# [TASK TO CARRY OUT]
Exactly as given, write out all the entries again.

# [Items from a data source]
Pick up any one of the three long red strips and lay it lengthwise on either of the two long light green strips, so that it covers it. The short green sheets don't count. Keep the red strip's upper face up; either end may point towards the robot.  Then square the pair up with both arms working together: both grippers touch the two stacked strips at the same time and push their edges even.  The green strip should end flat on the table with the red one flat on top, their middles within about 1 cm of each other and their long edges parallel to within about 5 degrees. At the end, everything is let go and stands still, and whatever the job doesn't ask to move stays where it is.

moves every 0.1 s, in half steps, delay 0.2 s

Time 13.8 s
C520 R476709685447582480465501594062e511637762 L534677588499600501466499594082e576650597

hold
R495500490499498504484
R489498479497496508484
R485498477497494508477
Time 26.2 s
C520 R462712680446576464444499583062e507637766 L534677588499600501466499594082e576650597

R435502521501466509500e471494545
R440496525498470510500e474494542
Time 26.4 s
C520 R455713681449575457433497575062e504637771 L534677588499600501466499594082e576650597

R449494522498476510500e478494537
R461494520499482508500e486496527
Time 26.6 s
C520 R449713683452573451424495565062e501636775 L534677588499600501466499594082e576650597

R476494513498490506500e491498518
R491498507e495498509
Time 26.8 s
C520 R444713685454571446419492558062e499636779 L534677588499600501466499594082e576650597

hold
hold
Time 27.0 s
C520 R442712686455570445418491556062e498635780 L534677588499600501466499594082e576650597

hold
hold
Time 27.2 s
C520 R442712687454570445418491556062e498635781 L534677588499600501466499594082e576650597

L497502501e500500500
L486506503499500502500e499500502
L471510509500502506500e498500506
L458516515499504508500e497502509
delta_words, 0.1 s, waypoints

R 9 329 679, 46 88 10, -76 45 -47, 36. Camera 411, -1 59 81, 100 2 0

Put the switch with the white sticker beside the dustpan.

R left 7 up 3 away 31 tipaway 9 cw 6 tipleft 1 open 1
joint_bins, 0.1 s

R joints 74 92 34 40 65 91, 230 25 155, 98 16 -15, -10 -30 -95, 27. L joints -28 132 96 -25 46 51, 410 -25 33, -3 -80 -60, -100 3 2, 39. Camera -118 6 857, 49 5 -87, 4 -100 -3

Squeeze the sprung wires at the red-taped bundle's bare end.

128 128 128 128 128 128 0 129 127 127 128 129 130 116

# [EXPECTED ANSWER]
Pick up any one of the three long red strips and lay it lengthwise on either of the two long light green strips, so that it covers it. The short green sheets don't count. Keep the red strip's upper face up; either end may point towards the robot.  Then square the pair up with both arms working together: both grippers touch the two stacked strips at the same time and push their edges even.  The green strip should end flat on the table with the red one flat on top, their middles within about 1 cm of each other and their long edges parallel to within about 5 degrees. At the end, everything is let go and stands still, and whatever the job doesn't ask to move stays where it is.

moves every 0.1 s, in half steps, delay 0.2 s

Time 13.8 s
C520 R476709685447582480465501594062e511637762 L534677588499600501466499594082e576650597

hold
R495500490499498504484
R489498479497496508484
R485498477497494508477
Time 26.2 s
C520 R462712680446576464444499583062e507637766 L534677588499600501466499594082e576650597

R435502521501466509500e471494545
R440496525498470510500e474494542
Time 26.4 s
C520 R455713681449575457433497575062e504637771 L534677588499600501466499594082e576650597

R449494522498476510500e478494537
R461494520499482508500e486496527
Time 26.6 s
C520 R449713683452573451424495565062e501636775 L534677588499600501466499594082e576650597

R476494513498490506500e491498518
R491498507e495498509
Time 26.8 s
C520 R444713685454571446419492558062e499636779 L534677588499600501466499594082e576650597

hold
hold
Time 27.0 s
C520 R442712686455570445418491556062e498635780 L534677588499600501466499594082e576650597

hold
hold
Time 27.2 s
C520 R442712687454570445418491556062e498635781 L534677588499600501466499594082e576650597

L497502501e500500500
L486506503499500502500e499500502
L471510509500502506500e498500506
L458516515499504508500e497502509
delta_words, 0.1 s, waypoints

R 9 329 679, 46 88 10, -76 45 -47, 36. Camera 411, -1 59 81, 100 2 0

Put the switch with the white sticker beside the dustpan.

R left 7 up 3 away 31 tipaway 9 cw 6 tipleft 1 open 1
joint_bins, 0.1 s

R joints 74 92 34 40 65 91, 230 25 155, 98 16 -15, -10 -30 -95, 27. L joints -28 132 96 -25 46 51, 410 -25 33, -3 -80 -60, -100 3 2, 39. Camera -118 6 857, 49 5 -87, 4 -100 -3

Squeeze the sprung wires at the red-taped bundle's bare end.

128 128 128 128 128 128 0 129 127 127 128 129 130 116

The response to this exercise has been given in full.